The landing gear were moved to the ends of short girder segments, each of which also got three rear-facing XM-G50 Radial Air Intakes arranged into wedge-shaped pontoons. These parts overlap, but you don't have to turn on clipping to build them. I was originally going to remove the docking port from the top, but later found out that this bird can go to space, so I put it back on at the CG and also replaced the single rudder with twin rudders to make docking to the port easier. The plane sits and floats at a slight nose-up angle to help with taking off.
Below we see a picture of the underside of the Mallard. The two Rockomax 24-77 engines are mounted below the centerline of the fuselage because the landing gear structures shift the CG down below the centerline. I also added two small control surfaces to the trailing edges of the delta wings to bring the center of lift back a little (this helped reduce the tendency the BirdDog has to suddenly pith up under high angles of attack).
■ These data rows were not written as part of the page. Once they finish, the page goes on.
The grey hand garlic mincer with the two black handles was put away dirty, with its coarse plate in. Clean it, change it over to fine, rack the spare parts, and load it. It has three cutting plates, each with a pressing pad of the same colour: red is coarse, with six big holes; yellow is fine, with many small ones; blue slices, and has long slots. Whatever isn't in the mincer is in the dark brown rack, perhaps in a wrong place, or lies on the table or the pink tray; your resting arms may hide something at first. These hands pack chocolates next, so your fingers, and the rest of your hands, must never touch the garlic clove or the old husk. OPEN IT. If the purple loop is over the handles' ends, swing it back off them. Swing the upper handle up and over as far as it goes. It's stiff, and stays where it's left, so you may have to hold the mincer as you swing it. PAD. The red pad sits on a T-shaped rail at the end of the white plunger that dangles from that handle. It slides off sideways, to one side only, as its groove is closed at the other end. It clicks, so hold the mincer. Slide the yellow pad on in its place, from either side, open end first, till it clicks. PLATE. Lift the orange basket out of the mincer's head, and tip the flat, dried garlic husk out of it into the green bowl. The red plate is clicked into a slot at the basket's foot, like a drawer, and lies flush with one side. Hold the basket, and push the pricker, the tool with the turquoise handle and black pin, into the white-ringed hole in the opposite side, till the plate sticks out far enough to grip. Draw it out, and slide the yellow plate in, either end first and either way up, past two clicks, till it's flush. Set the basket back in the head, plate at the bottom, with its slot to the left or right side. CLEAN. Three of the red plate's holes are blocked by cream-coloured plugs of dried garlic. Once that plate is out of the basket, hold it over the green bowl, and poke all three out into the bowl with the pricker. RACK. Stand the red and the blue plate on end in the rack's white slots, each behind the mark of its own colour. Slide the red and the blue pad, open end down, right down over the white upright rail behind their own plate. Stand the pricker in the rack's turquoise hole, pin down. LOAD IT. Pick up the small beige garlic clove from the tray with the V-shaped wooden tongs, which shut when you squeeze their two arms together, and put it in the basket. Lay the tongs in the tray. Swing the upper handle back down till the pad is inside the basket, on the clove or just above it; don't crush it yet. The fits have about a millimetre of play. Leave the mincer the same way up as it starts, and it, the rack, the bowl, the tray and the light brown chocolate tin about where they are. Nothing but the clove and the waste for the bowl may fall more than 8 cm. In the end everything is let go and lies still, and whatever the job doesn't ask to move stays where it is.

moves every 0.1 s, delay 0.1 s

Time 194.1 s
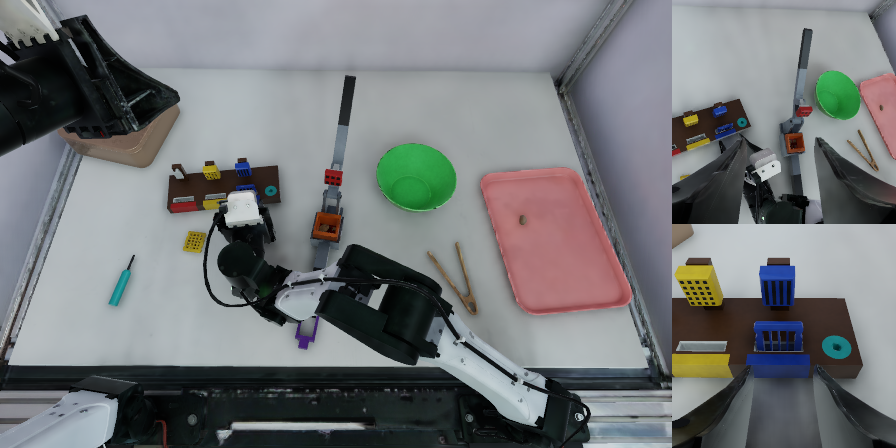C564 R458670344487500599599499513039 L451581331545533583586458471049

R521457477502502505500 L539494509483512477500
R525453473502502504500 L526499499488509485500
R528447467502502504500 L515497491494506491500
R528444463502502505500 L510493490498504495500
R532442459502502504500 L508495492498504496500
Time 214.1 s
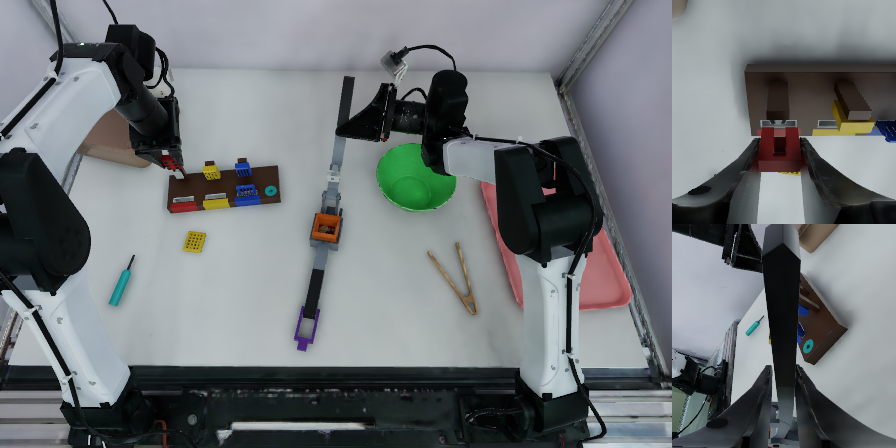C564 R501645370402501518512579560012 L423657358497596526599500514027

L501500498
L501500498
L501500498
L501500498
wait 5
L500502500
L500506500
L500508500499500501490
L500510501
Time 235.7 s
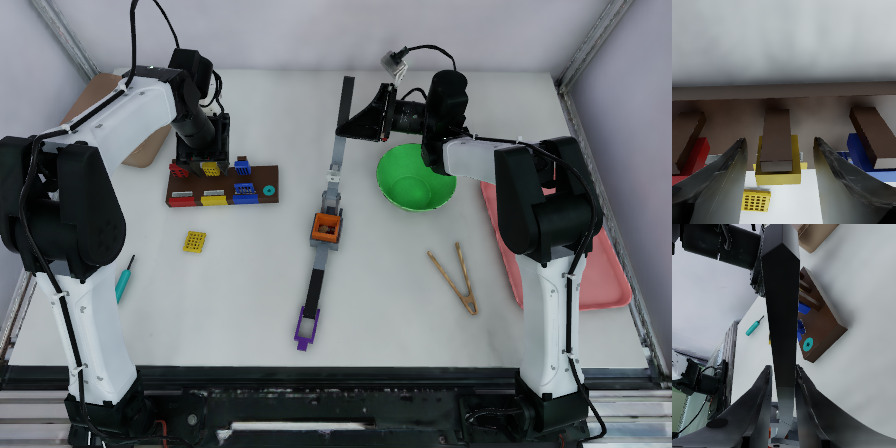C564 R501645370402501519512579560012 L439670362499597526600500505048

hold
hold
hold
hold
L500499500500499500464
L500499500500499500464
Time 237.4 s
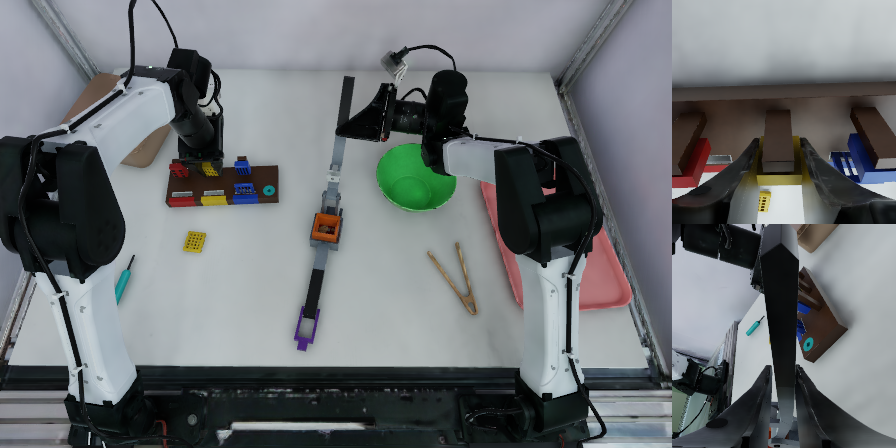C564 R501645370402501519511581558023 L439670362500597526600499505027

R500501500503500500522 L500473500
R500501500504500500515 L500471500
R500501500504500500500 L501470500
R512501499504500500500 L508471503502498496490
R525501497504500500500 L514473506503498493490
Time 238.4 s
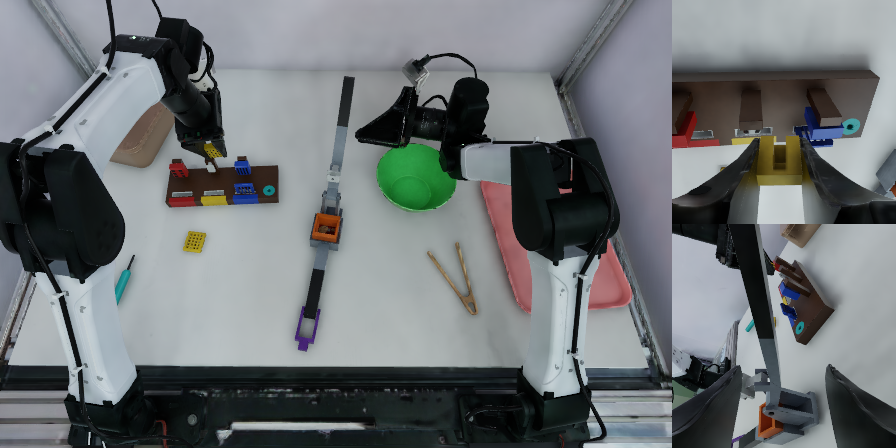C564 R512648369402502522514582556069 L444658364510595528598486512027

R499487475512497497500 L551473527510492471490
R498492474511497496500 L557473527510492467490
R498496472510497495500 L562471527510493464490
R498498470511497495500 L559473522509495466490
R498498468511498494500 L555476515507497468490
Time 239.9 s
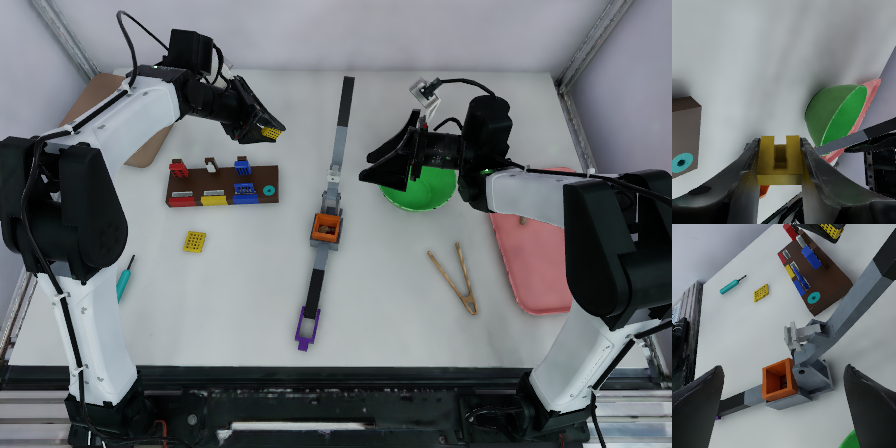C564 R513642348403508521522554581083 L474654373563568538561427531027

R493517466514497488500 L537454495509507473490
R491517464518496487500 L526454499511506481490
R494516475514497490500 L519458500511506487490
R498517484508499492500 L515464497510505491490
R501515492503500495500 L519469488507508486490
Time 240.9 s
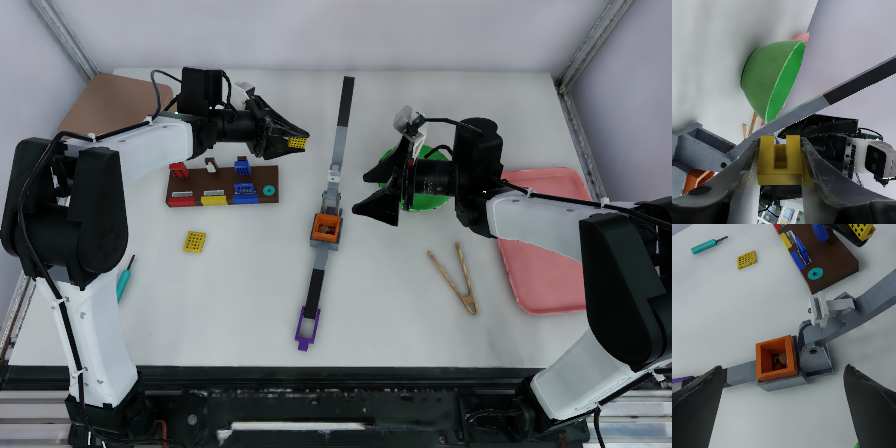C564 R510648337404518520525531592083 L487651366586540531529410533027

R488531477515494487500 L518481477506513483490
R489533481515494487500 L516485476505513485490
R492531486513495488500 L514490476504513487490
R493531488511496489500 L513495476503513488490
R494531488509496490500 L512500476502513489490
The initial prototypes were tested by Jebediah Kerman. He always gets to test the untried, dangerous stuff because he has a mysterious ability to survive crashes -- or at least he has the mysterious ability to show up later on in the Astronaut Complex despite having been in impressive crashes.
Below: The Mallard floats in the water at the level shown. The plane makes rather disturbing violent splashing noises when landing or taking off from the water, but so far it has never been damaged on the water. At full throttle it can zoom along on the surface at over 100 m/s, but I can't imagine that's energy efficient. If the landing wheels are lowered, it can safely drive out of the water and up onto the shore at 19 m/s under low jet power (possibly faster, but this was not tested).
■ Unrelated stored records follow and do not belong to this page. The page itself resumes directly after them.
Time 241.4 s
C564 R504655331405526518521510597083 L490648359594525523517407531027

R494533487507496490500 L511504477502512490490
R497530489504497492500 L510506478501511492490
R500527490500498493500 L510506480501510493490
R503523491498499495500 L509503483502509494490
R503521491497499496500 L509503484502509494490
During high altitude testing, I was amazed at how fast the Mallard could zip along through the upper atmosphere. At first I thought this might be because of inadvertent air-hogging due to all those extra intakes (despite them facing backwards), but I added an action group to disable all of those intakes...and the plane still performed marvelously up high and fast. Turbojets are a wonderful thing. So it was time to test the Mallard's abilities as an SSTO.
I really shouldn't be surprised by how well the Mallard worked as an SSTO...but I was, mainly because it is very similar to the first successful SSTO plane I managed to barely get into space. But I'm a lot more skilled at flying SSTO airplanes than I was back then.
Ludger Kerman was tasked with testing the SSTO capabilities of the Mallard, and we see him taking off below. The Mallard doesn't lift off quite a soon as the BirdDog, but it did take off quickly.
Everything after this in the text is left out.